Figure 13 shows the feature contribution decomposition for the model’s prediction of concrete abrasion depth. In the figure, the predicted value (f(x)) is 1.026 mm, and the baseline value (E[f(X)]) is 1.373 mm. The measured abrasion depth of this case is 1.650 mm. The contribution of each feature to this case is ranked as T/V, w/b, age, WRA, and FA/CA, with SHAP values of 0.86, −0.74, −0.36, −0.24, and 0.13, respectively.
Figure 14 shows the feature importance ranking explained by SHAP, where T/V has the highest importance of 0.68, followed by w/b, age, WRA, and FA/CA. T/V is significantly higher than the other four features, dominating the model’s prediction output.
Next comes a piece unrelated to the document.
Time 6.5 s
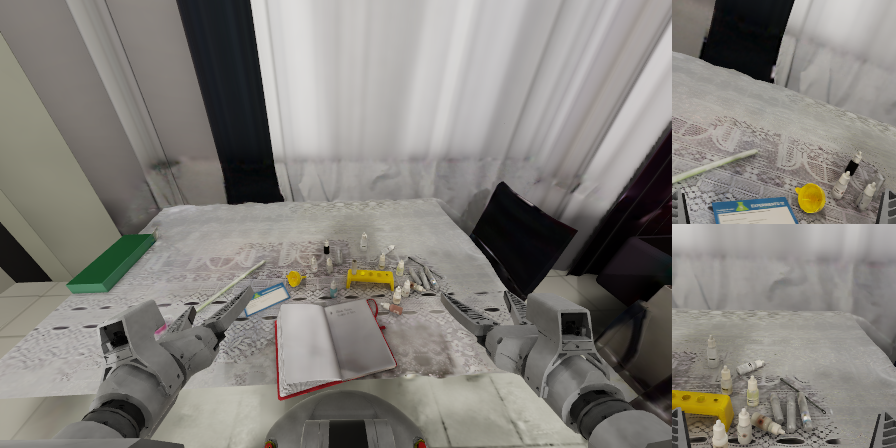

4. Research Significance and Limitations
This study constructed a high-precision prediction model for concrete abrasion depth in hydraulic tunnels based on the combination of meta-heuristic algorithms and ensemble learning. By introducing GKSO to optimize the hyperparameters of three mainstream gradient boosting frameworks (LightGBM, XGBoost, and CatBoost) and adopting K-fold cross-validation, the risk of overfitting was effectively reduced, achieving high-precision prediction of abrasion depth under different standard methods (with the highest R2 of 0.9824 and the lowest RMSE of 0.1231 mm on the test set). This model can provide a scientific basis for concrete durability design, helping engineers accurately evaluate structural life in the early stage. With the help of SHAP interpretability analysis, it provides intuitive guidance for concrete mix optimization. Modeling for two abrasion mechanisms (friction and impact) and analyzing multi-standard test data realize the close combination of model results and engineering practice; meanwhile, the effectiveness of GKSO in hyperparameter optimization is verified, providing a reference for other engineering problems.
In practical applications, engineers and designers can first match the corresponding test standards (such as ASTM C1138, ASTM C944) according to the engineering scenario (such as high sand impact, dry friction), convert T/V through on-site hydraulic parameters (flow rate, test duration), and combine the proposed concrete mix parameters (w/b, FA/CA, etc.) to quickly obtain the predicted value of abrasion depth. If the prediction results do not meet the design requirements, the mix ratio can be adjusted according to the core influence law of w/b in SHAP analysis until the optimal scheme with both anti-wear performance and economy is obtained.
However, this study also has several limitations: although 690 multi-source experimental data were collected, they are still mainly based on experimental conditions in the literature, without a large number of on-site in situ test data, which may limit the generalization ability of the model under extreme or special working conditions. The prediction model is based on specific standard abrasion test methods (such as ASTM C944, C779, C1138, and BIS 1237-1980), and further verification is needed for other uncovered test specifications or complex on-site flow patterns.